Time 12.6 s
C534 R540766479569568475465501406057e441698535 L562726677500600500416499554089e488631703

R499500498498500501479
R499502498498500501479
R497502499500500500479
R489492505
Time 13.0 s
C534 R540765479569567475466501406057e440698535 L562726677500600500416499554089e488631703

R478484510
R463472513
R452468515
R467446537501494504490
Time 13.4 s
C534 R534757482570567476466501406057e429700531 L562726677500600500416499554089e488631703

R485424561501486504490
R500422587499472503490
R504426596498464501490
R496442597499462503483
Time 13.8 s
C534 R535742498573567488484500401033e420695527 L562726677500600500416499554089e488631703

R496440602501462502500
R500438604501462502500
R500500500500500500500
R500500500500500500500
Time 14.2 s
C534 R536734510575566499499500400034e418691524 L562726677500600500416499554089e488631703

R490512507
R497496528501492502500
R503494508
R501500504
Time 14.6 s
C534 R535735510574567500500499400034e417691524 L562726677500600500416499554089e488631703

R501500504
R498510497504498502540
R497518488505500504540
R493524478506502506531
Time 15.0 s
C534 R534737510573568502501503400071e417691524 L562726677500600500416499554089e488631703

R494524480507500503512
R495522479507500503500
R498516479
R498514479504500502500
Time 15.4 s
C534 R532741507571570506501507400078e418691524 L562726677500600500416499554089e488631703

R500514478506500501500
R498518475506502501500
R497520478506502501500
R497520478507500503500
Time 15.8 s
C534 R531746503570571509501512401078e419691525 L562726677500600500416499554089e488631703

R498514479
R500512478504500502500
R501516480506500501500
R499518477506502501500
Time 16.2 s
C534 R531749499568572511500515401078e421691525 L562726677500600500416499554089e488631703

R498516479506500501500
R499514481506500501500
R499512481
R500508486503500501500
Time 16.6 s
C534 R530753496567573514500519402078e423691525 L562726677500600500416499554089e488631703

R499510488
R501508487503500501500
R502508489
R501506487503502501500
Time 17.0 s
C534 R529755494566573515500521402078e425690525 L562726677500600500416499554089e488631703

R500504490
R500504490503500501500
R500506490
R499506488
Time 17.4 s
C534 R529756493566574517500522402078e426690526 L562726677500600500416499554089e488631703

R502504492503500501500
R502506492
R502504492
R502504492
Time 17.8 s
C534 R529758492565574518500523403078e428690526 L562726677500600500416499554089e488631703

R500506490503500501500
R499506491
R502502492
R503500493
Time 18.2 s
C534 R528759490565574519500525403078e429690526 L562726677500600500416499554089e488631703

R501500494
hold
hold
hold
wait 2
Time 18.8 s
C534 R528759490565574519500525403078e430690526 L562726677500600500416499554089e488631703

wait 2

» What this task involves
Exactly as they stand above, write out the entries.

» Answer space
Time 12.6 s
C534 R540766479569568475465501406057e441698535 L562726677500600500416499554089e488631703

R499500498498500501479
R499502498498500501479
R497502499500500500479
R489492505
Time 13.0 s
C534 R540765479569567475466501406057e440698535 L562726677500600500416499554089e488631703

R478484510
R463472513
R452468515
R467446537501494504490
Time 13.4 s
C534 R534757482570567476466501406057e429700531 L562726677500600500416499554089e488631703

R485424561501486504490
R500422587499472503490
R504426596498464501490
R496442597499462503483
Time 13.8 s
C534 R535742498573567488484500401033e420695527 L562726677500600500416499554089e488631703

R496440602501462502500
R500438604501462502500
R500500500500500500500
R500500500500500500500
Time 14.2 s
C534 R536734510575566499499500400034e418691524 L562726677500600500416499554089e488631703

R490512507
R497496528501492502500
R503494508
R501500504
Time 14.6 s
C534 R535735510574567500500499400034e417691524 L562726677500600500416499554089e488631703

R501500504
R498510497504498502540
R497518488505500504540
R493524478506502506531
Time 15.0 s
C534 R534737510573568502501503400071e417691524 L562726677500600500416499554089e488631703

R494524480507500503512
R495522479507500503500
R498516479
R498514479504500502500
Time 15.4 s
C534 R532741507571570506501507400078e418691524 L562726677500600500416499554089e488631703

R500514478506500501500
R498518475506502501500
R497520478506502501500
R497520478507500503500
Time 15.8 s
C534 R531746503570571509501512401078e419691525 L562726677500600500416499554089e488631703

R498514479
R500512478504500502500
R501516480506500501500
R499518477506502501500
Time 16.2 s
C534 R531749499568572511500515401078e421691525 L562726677500600500416499554089e488631703

R498516479506500501500
R499514481506500501500
R499512481
R500508486503500501500
Time 16.6 s
C534 R530753496567573514500519402078e423691525 L562726677500600500416499554089e488631703

R499510488
R501508487503500501500
R502508489
R501506487503502501500
Time 17.0 s
C534 R529755494566573515500521402078e425690525 L562726677500600500416499554089e488631703

R500504490
R500504490503500501500
R500506490
R499506488
Time 17.4 s
C534 R529756493566574517500522402078e426690526 L562726677500600500416499554089e488631703

R502504492503500501500
R502506492
R502504492
R502504492
Time 17.8 s
C534 R529758492565574518500523403078e428690526 L562726677500600500416499554089e488631703

R500506490503500501500
R499506491
R502502492
R503500493
Time 18.2 s
C534 R528759490565574519500525403078e429690526 L562726677500600500416499554089e488631703

R501500494
hold
hold
hold
wait 2
Time 18.8 s
C534 R528759490565574519500525403078e430690526 L562726677500600500416499554089e488631703

wait 2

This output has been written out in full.